- Born: May 14, 1925 New York City, U.S.
- Died: July 11, 2012 (aged 87) Manhattan, New York City, U.S.
- Occupations: businessman, writer
- Known for: CEO and President of Bloomingdale's

= Marvin Traub =

American businessman

Marvin Traub (May 14, 1925 – July 11, 2012) was an American businessman and writer. He was a prominent business executive in the retail sector known for his impact on merchandising and marketing. Traub was CEO and President of Bloomingdale's for twenty-two years leaving in 1992 to found his own consulting firm, Marvin Traub Associates. Between 1994 and 2000, Marvin Traub Associates participated in a joint venture with retail-focused investment banking firm, Financo, Inc.

Traub is the author of two books. In 1993, Traub wrote Like No Other Store...:: The Bloomingdale's Legend and the Revolution in American Marketing about his tenure at Bloomingdale's. In 2008, he wrote Marvin Traub: Like No Other Career, a coffee table book that also profiles his works since leaving Bloomingdale's.

==Biography==

===Early life and education===
Marvin Traub was born to a Jewish family on April 14, 1925 in New York City. Traub's father Sam D. was an executive of a corset company and his mother Bea (née Bruckman), a saleswoman at Bonwit Teller. As a teenager Traub was a neighbor and friend of Stanley Kubrick, sharing an interest in photography. Traub graduated from Harvard University in 1947, although his studies were interrupted by service in Europe during World War II. He then attended Harvard Business School, from which he graduated in 1949.

===Career===
In 1978, Traub was named CEO of U.S. based retailer, Bloomingdale's, where he remained through 1992. After leaving Bloomingdales in 1992, Traub founded his own consulting firm, Marvin Traub Associates. Between 1994 and 2000, Marvin Traub Associates participated in a joint venture with retail-focused investment banking firm, Financo, Inc.

===Other affiliations and awards===
Traub was a Trustee of the American Health Foundation (AHF) between August 1975 and February 1978. He was the President of Bloomingdale's from 1978 to 1992, and Vice Chairman of Federated Department Stores from 1988 to 1992. He served on the Visiting Committee of the Harvard School of Public Health. Traub was also the Chairman of SD Retail Consulting, which is a unit of The Hilco Organization.

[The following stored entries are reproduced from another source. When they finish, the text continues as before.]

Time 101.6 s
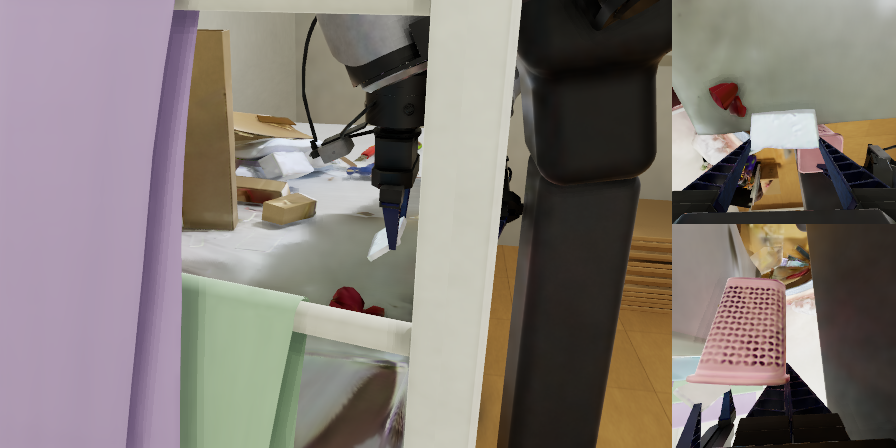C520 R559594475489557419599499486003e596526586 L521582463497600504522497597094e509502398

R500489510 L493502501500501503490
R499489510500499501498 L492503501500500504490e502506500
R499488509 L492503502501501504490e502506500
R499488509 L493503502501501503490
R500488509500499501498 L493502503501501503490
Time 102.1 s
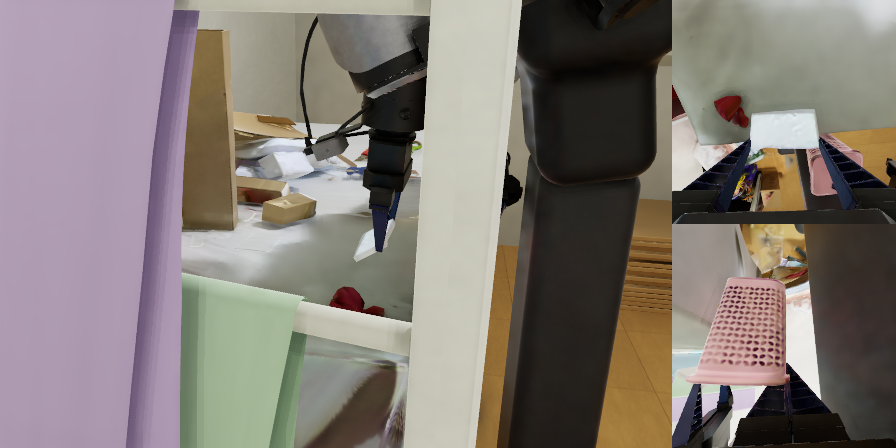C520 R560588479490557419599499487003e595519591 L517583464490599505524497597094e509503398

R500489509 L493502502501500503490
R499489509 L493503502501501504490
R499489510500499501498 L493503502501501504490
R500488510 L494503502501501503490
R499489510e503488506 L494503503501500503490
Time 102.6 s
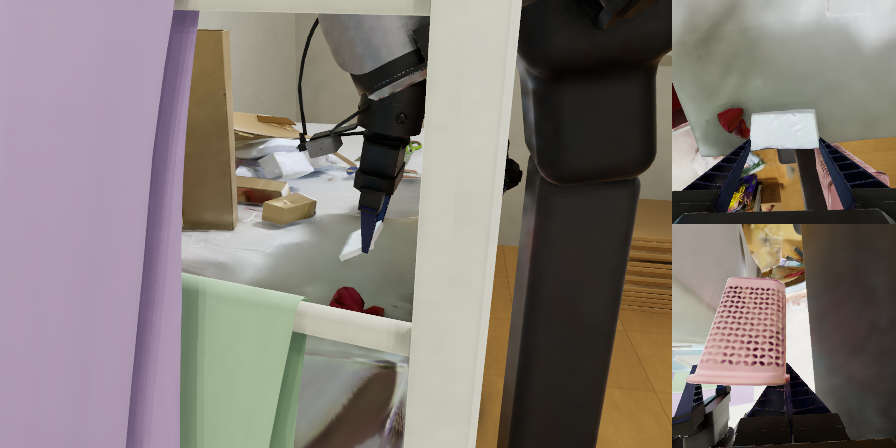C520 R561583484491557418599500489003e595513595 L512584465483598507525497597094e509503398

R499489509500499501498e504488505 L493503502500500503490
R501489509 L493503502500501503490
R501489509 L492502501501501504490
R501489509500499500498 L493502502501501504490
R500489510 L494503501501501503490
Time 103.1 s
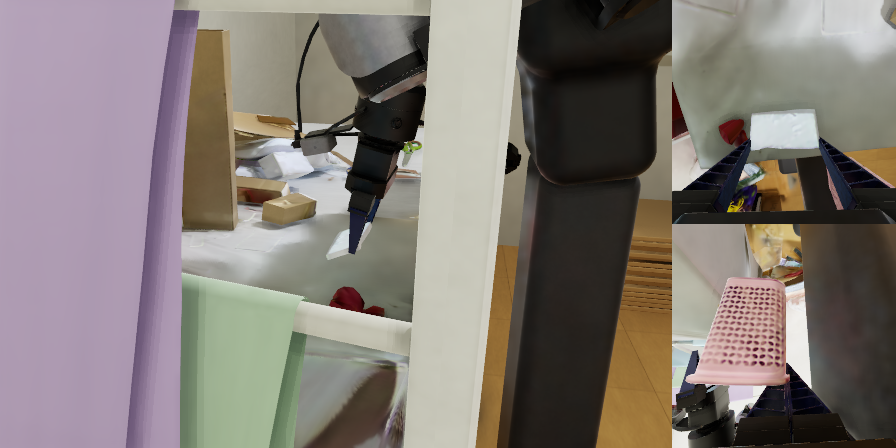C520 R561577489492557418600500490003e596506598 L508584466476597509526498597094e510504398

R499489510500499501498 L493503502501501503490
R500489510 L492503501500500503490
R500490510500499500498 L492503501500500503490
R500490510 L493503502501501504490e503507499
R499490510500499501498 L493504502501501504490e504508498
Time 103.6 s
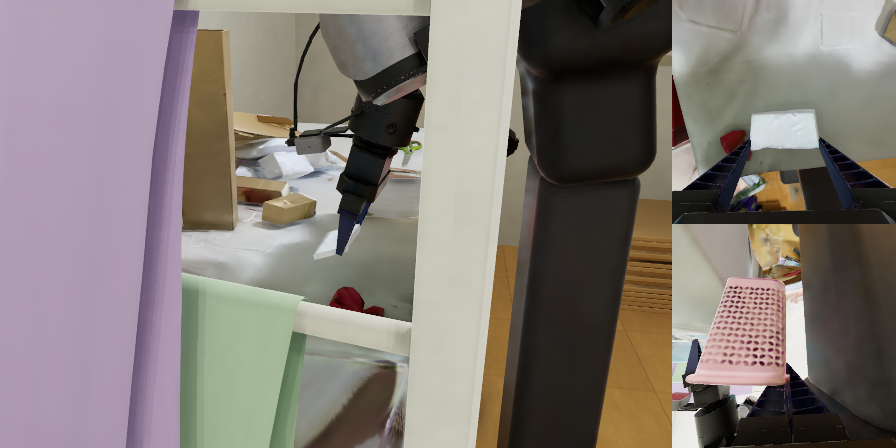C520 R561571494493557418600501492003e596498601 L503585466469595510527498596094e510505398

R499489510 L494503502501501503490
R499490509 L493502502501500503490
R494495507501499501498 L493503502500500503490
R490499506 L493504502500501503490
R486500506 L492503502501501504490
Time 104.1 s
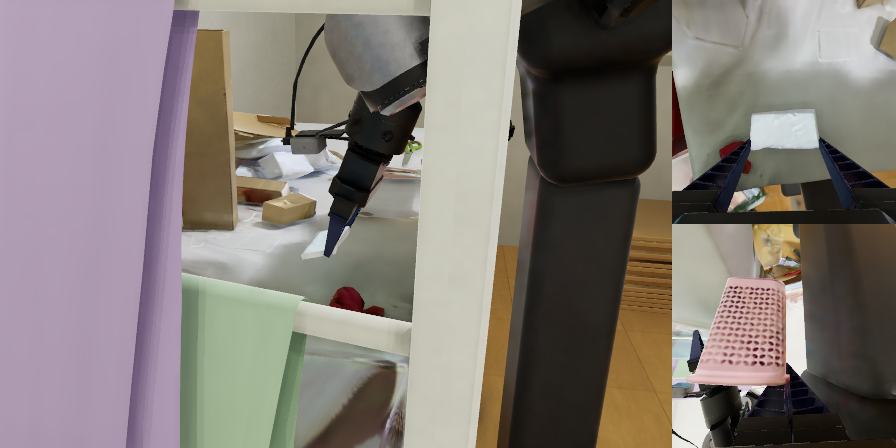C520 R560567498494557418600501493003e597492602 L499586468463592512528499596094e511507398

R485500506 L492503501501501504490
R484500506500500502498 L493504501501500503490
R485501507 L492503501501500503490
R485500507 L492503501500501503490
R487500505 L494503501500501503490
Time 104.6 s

Traub was the recipient of The Gold Medal of the National Retail Federation in 1991 as well as the Légion d’Honneur and Ordre national du Mérite from France and was awarded the Commendatore de la Republic by Italy.

===Personal life===
While at Harvard, he married Lee Laufer on September 2, 1948. Traub's wife had studied dance under Martha Graham in 1942 and is the chair emerita of the Martha Graham Center of Contemporary Dance.

Traub had three children; Andrew (formerly an executive at Macy's), James (a journalist) and Margaret (who founded and runs the lighting company Adesso).

===Death===
Traub died from bladder cancer at his home in Manhattan on July 11, 2012 at the age of 87.